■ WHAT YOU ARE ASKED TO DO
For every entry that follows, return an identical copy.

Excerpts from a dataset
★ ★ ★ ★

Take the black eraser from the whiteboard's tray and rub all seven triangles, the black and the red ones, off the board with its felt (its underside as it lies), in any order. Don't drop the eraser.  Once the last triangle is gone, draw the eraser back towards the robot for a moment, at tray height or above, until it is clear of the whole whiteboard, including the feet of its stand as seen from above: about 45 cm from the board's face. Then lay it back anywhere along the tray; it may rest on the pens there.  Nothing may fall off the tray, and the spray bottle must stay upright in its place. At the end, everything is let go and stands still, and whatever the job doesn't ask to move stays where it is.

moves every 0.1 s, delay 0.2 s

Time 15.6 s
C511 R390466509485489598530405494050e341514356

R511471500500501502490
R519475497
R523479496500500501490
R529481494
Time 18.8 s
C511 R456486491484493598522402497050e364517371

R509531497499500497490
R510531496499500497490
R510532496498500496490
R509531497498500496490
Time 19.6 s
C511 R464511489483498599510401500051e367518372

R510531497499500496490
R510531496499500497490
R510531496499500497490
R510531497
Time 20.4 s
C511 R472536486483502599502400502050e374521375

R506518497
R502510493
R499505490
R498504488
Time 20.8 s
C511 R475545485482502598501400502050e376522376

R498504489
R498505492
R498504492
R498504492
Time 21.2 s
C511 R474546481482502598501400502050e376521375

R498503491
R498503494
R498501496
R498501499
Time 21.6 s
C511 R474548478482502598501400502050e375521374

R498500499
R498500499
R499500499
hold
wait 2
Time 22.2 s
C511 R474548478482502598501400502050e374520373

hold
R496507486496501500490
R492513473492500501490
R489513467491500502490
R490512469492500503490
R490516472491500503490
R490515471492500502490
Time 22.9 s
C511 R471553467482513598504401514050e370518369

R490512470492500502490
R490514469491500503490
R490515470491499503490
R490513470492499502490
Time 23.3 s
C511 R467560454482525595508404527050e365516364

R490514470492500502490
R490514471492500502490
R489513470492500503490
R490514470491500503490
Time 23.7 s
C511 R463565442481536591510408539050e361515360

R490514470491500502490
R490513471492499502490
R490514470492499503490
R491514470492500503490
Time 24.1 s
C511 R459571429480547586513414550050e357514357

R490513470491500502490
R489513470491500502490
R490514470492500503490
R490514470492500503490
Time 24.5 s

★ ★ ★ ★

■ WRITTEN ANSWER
Take the black eraser from the whiteboard's tray and rub all seven triangles, the black and the red ones, off the board with its felt (its underside as it lies), in any order. Don't drop the eraser.  Once the last triangle is gone, draw the eraser back towards the robot for a moment, at tray height or above, until it is clear of the whole whiteboard, including the feet of its stand as seen from above: about 45 cm from the board's face. Then lay it back anywhere along the tray; it may rest on the pens there.  Nothing may fall off the tray, and the spray bottle must stay upright in its place. At the end, everything is let go and stands still, and whatever the job doesn't ask to move stays where it is.

moves every 0.1 s, delay 0.2 s

Time 15.6 s
C511 R390466509485489598530405494050e341514356

R511471500500501502490
R519475497
R523479496500500501490
R529481494
Time 18.8 s
C511 R456486491484493598522402497050e364517371

R509531497499500497490
R510531496499500497490
R510532496498500496490
R509531497498500496490
Time 19.6 s
C511 R464511489483498599510401500051e367518372

R510531497499500496490
R510531496499500497490
R510531496499500497490
R510531497
Time 20.4 s
C511 R472536486483502599502400502050e374521375

R506518497
R502510493
R499505490
R498504488
Time 20.8 s
C511 R475545485482502598501400502050e376522376

R498504489
R498505492
R498504492
R498504492
Time 21.2 s
C511 R474546481482502598501400502050e376521375

R498503491
R498503494
R498501496
R498501499
Time 21.6 s
C511 R474548478482502598501400502050e375521374

R498500499
R498500499
R499500499
hold
wait 2
Time 22.2 s
C511 R474548478482502598501400502050e374520373

hold
R496507486496501500490
R492513473492500501490
R489513467491500502490
R490512469492500503490
R490516472491500503490
R490515471492500502490
Time 22.9 s
C511 R471553467482513598504401514050e370518369

R490512470492500502490
R490514469491500503490
R490515470491499503490
R490513470492499502490
Time 23.3 s
C511 R467560454482525595508404527050e365516364

R490514470492500502490
R490514471492500502490
R489513470492500503490
R490514470491500503490
Time 23.7 s
C511 R463565442481536591510408539050e361515360

R490514470491500502490
R490513471492499502490
R490514470492499503490
R491514470492500503490
Time 24.1 s
C511 R459571429480547586513414550050e357514357

R490513470491500502490
R489513470491500502490
R490514470492500503490
R490514470492500503490
Time 24.5 s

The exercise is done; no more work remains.